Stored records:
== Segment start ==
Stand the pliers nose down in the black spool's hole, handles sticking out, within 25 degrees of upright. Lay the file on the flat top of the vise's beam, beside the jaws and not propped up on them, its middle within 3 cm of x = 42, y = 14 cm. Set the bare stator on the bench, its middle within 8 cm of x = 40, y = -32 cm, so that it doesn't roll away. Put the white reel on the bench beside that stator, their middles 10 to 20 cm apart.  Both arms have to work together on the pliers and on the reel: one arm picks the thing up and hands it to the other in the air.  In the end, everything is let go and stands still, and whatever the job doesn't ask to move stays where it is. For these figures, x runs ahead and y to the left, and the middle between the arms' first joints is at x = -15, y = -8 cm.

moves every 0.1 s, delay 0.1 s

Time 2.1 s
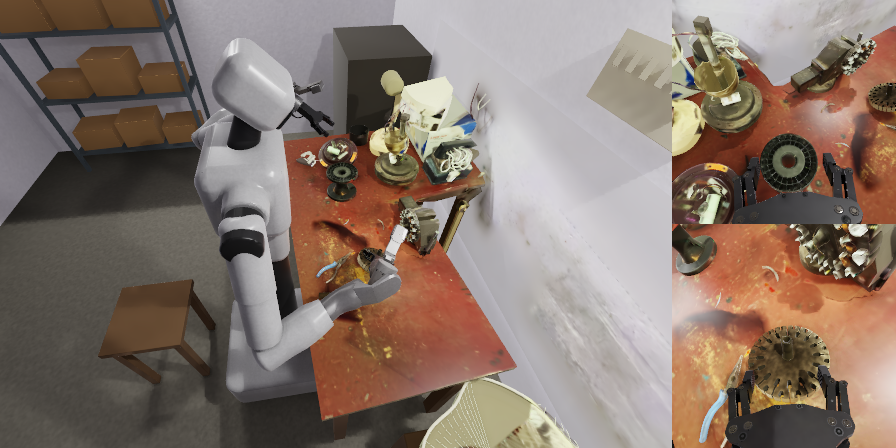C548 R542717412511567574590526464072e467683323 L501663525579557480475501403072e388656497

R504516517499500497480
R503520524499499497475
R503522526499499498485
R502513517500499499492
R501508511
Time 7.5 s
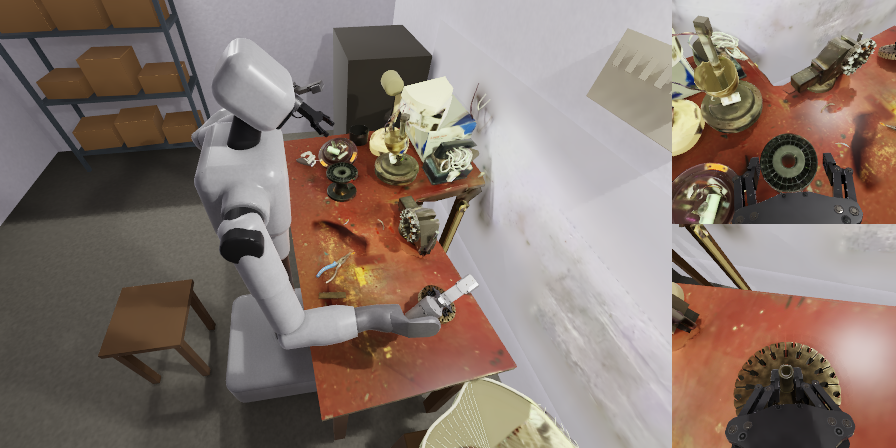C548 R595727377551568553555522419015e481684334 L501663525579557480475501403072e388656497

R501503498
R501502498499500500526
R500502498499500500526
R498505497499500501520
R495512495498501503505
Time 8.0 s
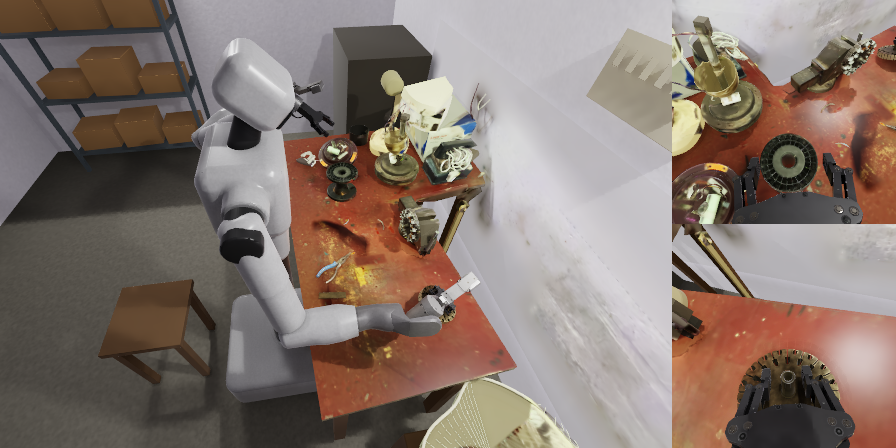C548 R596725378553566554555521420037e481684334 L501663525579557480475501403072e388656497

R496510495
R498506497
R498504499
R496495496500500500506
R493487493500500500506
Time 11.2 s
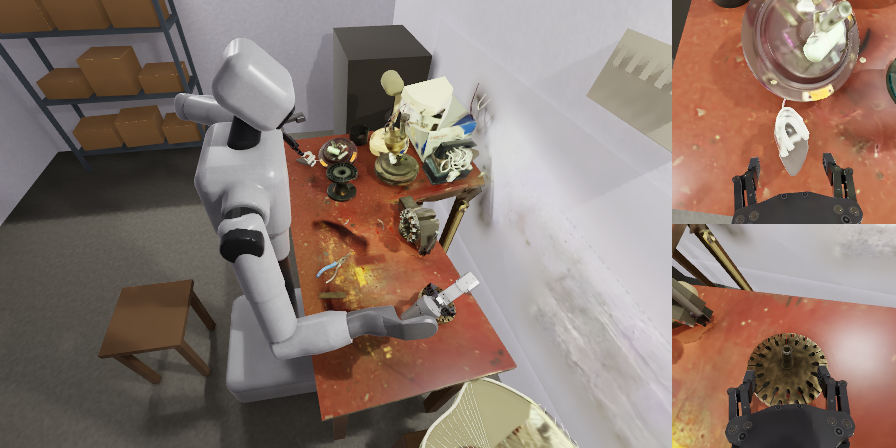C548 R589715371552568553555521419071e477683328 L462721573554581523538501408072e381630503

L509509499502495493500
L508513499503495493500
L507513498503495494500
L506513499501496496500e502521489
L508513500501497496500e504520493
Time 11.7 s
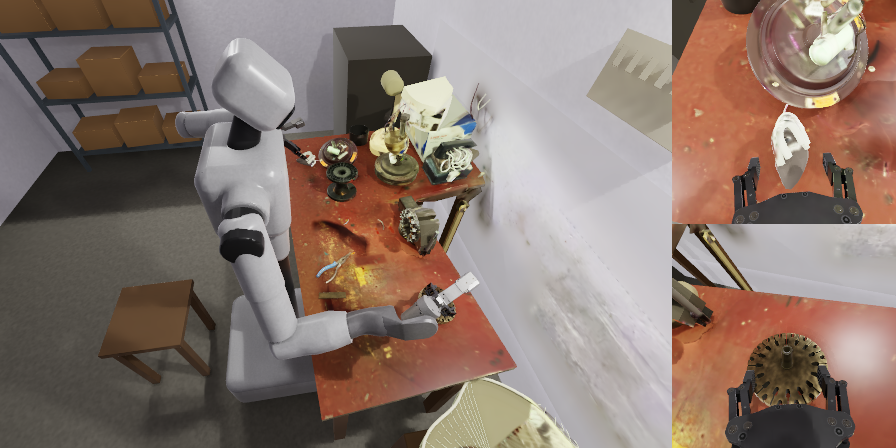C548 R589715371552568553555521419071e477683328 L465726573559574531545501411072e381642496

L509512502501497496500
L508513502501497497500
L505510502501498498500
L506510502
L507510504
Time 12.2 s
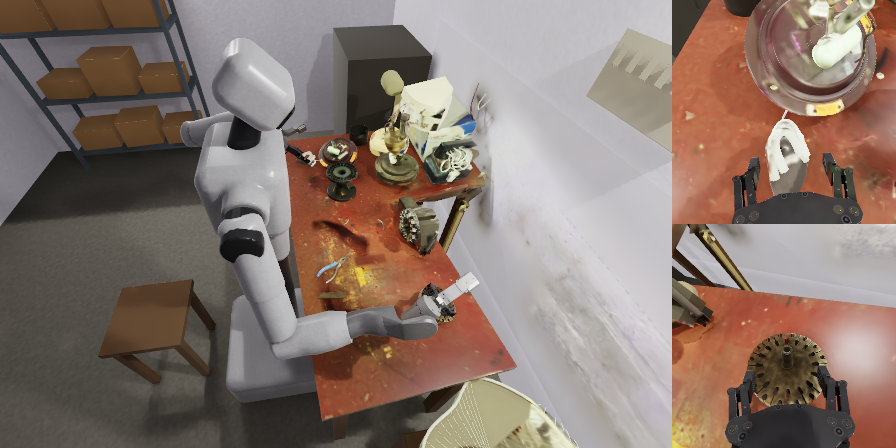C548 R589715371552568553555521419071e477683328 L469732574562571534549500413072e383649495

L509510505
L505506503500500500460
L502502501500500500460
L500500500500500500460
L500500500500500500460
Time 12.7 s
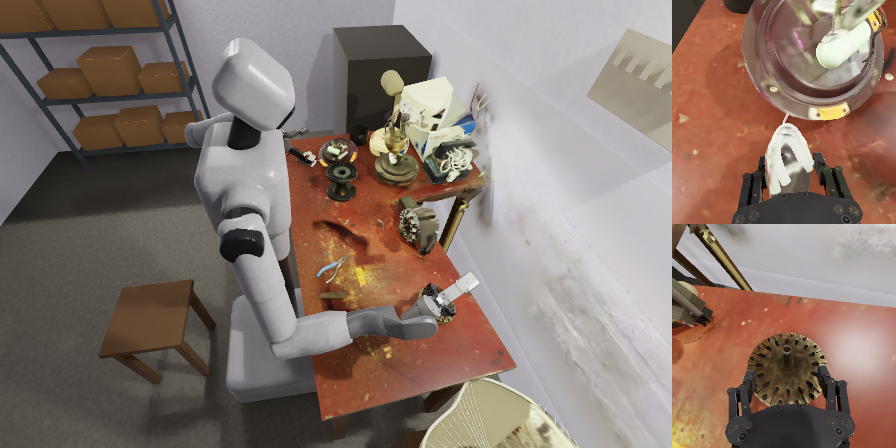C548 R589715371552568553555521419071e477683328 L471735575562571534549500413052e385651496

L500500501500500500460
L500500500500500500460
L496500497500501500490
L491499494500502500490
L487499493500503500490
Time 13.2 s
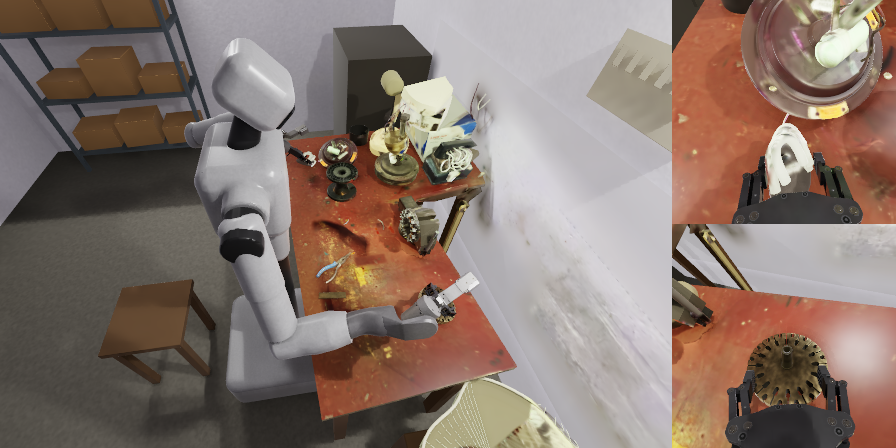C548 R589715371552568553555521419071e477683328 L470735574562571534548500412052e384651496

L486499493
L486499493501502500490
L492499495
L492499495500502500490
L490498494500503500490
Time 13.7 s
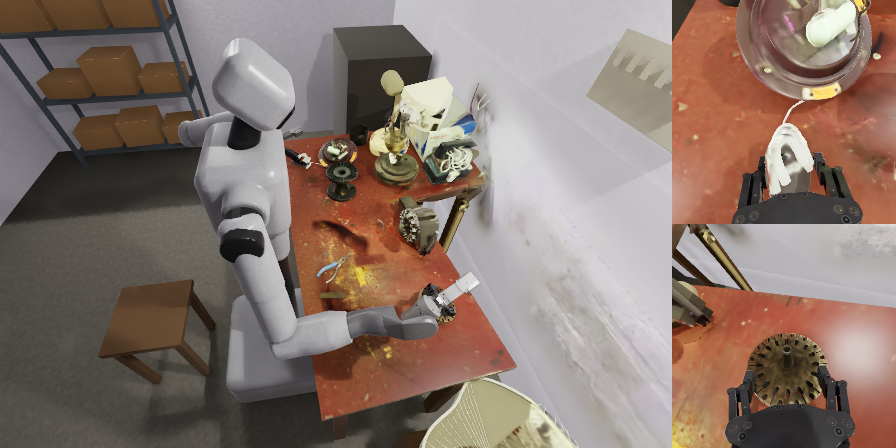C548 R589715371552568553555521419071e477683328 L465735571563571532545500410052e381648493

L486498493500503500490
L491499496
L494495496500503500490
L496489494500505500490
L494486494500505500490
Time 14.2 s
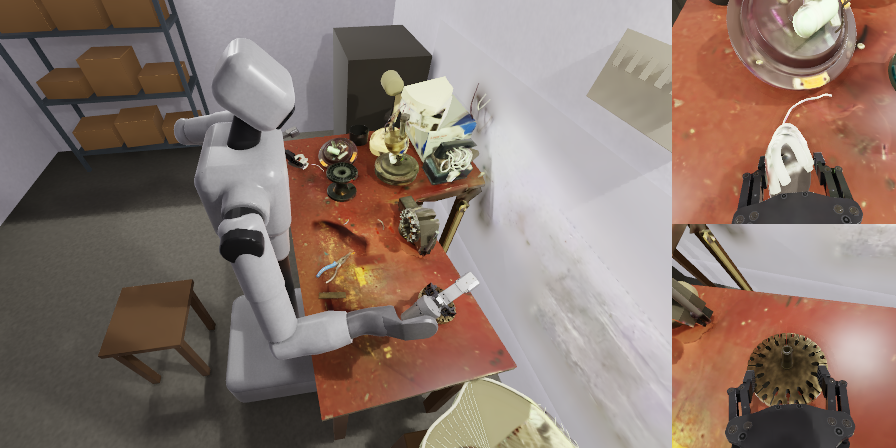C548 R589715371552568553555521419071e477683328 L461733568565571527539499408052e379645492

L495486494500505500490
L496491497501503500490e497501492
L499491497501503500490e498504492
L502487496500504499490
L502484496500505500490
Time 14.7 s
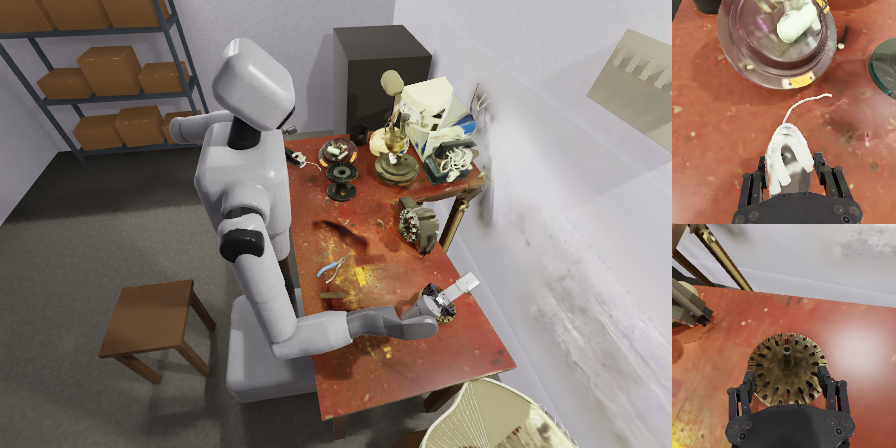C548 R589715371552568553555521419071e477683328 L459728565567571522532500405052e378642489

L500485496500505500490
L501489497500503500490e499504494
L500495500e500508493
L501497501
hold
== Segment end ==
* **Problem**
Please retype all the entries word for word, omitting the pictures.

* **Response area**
Stand the pliers nose down in the black spool's hole, handles sticking out, within 25 degrees of upright. Lay the file on the flat top of the vise's beam, beside the jaws and not propped up on them, its middle within 3 cm of x = 42, y = 14 cm. Set the bare stator on the bench, its middle within 8 cm of x = 40, y = -32 cm, so that it doesn't roll away. Put the white reel on the bench beside that stator, their middles 10 to 20 cm apart.  Both arms have to work together on the pliers and on the reel: one arm picks the thing up and hands it to the other in the air.  In the end, everything is let go and stands still, and whatever the job doesn't ask to move stays where it is. For these figures, x runs ahead and y to the left, and the middle between the arms' first joints is at x = -15, y = -8 cm.

moves every 0.1 s, delay 0.1 s

Time 2.1 s
C548 R542717412511567574590526464072e467683323 L501663525579557480475501403072e388656497

R504516517499500497480
R503520524499499497475
R503522526499499498485
R502513517500499499492
R501508511
Time 7.5 s
C548 R595727377551568553555522419015e481684334 L501663525579557480475501403072e388656497

R501503498
R501502498499500500526
R500502498499500500526
R498505497499500501520
R495512495498501503505
Time 8.0 s
C548 R596725378553566554555521420037e481684334 L501663525579557480475501403072e388656497

R496510495
R498506497
R498504499
R496495496500500500506
R493487493500500500506
Time 11.2 s
C548 R589715371552568553555521419071e477683328 L462721573554581523538501408072e381630503

L509509499502495493500
L508513499503495493500
L507513498503495494500
L506513499501496496500e502521489
L508513500501497496500e504520493
Time 11.7 s
C548 R589715371552568553555521419071e477683328 L465726573559574531545501411072e381642496

L509512502501497496500
L508513502501497497500
L505510502501498498500
L506510502
L507510504
Time 12.2 s
C548 R589715371552568553555521419071e477683328 L469732574562571534549500413072e383649495

L509510505
L505506503500500500460
L502502501500500500460
L500500500500500500460
L500500500500500500460
Time 12.7 s
C548 R589715371552568553555521419071e477683328 L471735575562571534549500413052e385651496

L500500501500500500460
L500500500500500500460
L496500497500501500490
L491499494500502500490
L487499493500503500490
Time 13.2 s
C548 R589715371552568553555521419071e477683328 L470735574562571534548500412052e384651496

L486499493
L486499493501502500490
L492499495
L492499495500502500490
L490498494500503500490
Time 13.7 s
C548 R589715371552568553555521419071e477683328 L465735571563571532545500410052e381648493

L486498493500503500490
L491499496
L494495496500503500490
L496489494500505500490
L494486494500505500490
Time 14.2 s
C548 R589715371552568553555521419071e477683328 L461733568565571527539499408052e379645492

L495486494500505500490
L496491497501503500490e497501492
L499491497501503500490e498504492
L502487496500504499490
L502484496500505500490
Time 14.7 s
C548 R589715371552568553555521419071e477683328 L459728565567571522532500405052e378642489

L500485496500505500490
L501489497500503500490e499504494
L500495500e500508493
L501497501
hold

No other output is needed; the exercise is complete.